Meditation And Napping: Exploring The Connection

why do I start napping when I do meditation

Meditation is a great way to relax, de-stress, and let go. However, it can sometimes be so effective at helping you find a state of calm that it puts you to sleep.

If you're a more experienced meditator, you've likely found yourself in this position.
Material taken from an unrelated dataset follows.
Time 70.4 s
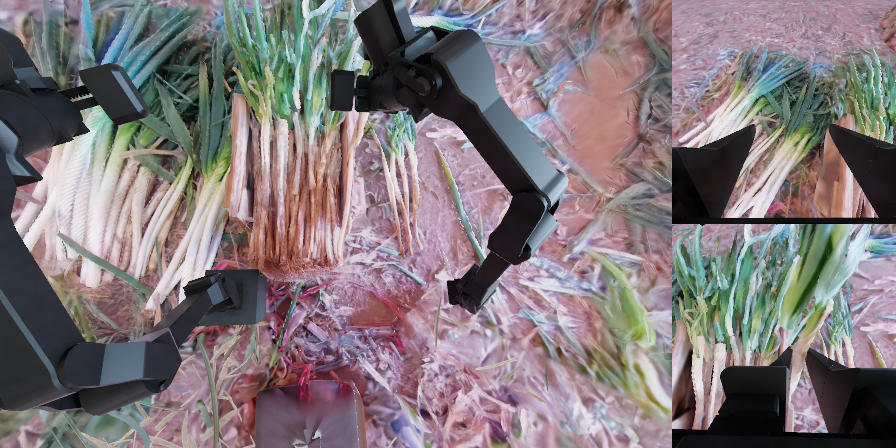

So, how do you stay Zen and awake at the same time?

The science behind meditation and sleep suggests that meditation is a state of consciousness distinct from sleep and alertness while having characteristics of both. When you meditate, you play on the edge between focus and relaxation, wakefulness and sleep. If you practice often enough, it's likely that you'll drift a little too far in the sleep direction now and then.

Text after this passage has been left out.